Peslikis organized the first show of Second Wave women artists. She was a founder of the New York Feminist Art Institute, which ran a full-time radical feminist art education program for women for years. With another feminist artist, Patricia Mainardi, Marjorie Kramer and Lucia Vernarelli, Peslikis founded the journal Women & Art, which helped to make the artist Alice Neel famous.

She was a founder of the NoHo Gallery in Manhattan, one of the first cooperative feminist art galleries. Her political cartoons, widely circulated in the early Women's Liberation Movement years & published in feminist journals and in collections of the feminist movement like Dear Sisters: Dispatches from the Women’s Liberation Movement. Peslikis was one of the earliest members of Redstockings, the leading Feminist women’s theoretical and consciousness- raising group in New York City as well as a member of the earlier group New York Radical Women and was a key organizer and participant of the Redstocking abortion speak-out at Washington Square Methodist Church in 1969. She was also active in the Greek community.

==Teaching==
Peslikis taught courses on painting, drawing, visual arts orientation, women and art studio workshop, and contemporary perspectives on art at a number of post-secondary institutions including the City College of New York, the College of Staten Island, the College of New Rochelle and Ramapo College.

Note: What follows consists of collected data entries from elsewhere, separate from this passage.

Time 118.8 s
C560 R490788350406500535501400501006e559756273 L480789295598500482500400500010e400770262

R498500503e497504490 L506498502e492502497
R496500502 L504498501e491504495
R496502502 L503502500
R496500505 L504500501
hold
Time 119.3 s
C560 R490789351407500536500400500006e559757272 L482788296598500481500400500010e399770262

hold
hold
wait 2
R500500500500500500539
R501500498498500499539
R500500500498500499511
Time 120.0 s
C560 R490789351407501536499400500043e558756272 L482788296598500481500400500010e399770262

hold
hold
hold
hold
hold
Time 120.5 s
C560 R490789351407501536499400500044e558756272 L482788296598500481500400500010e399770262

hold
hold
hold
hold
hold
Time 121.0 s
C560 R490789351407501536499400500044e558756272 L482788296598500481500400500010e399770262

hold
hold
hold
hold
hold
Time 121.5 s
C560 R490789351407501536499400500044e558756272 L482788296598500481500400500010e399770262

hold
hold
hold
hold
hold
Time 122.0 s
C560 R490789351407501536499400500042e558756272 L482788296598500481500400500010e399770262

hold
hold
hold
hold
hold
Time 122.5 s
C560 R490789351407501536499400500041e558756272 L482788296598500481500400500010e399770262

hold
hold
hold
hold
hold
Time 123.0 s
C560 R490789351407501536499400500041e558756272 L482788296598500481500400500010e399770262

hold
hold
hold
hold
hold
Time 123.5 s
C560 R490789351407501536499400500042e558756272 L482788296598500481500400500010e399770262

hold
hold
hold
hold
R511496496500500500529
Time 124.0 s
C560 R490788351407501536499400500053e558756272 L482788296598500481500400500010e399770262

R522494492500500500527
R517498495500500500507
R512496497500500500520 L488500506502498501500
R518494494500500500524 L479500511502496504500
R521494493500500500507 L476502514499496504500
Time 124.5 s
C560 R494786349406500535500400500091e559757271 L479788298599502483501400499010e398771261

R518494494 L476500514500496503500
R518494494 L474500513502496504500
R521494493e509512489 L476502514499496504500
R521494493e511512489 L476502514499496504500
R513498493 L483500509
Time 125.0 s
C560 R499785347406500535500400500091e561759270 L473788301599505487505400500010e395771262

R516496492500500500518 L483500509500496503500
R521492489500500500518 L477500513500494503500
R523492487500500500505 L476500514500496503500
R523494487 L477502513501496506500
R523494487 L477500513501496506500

==Writing on feminism and art==
Peslikis wrote "Resistances to Consciousness" (printed in Notes from the Second Year), an important paper for understanding consciousness raising and women's resistance to it. She also contributed to the Archives of American Art "Art World in Turmoil" oral history project with Patricia Mainardi. She published pieces on art and art history and criticism in Rozinanta, Demokratia and Eleftheri-Patrida.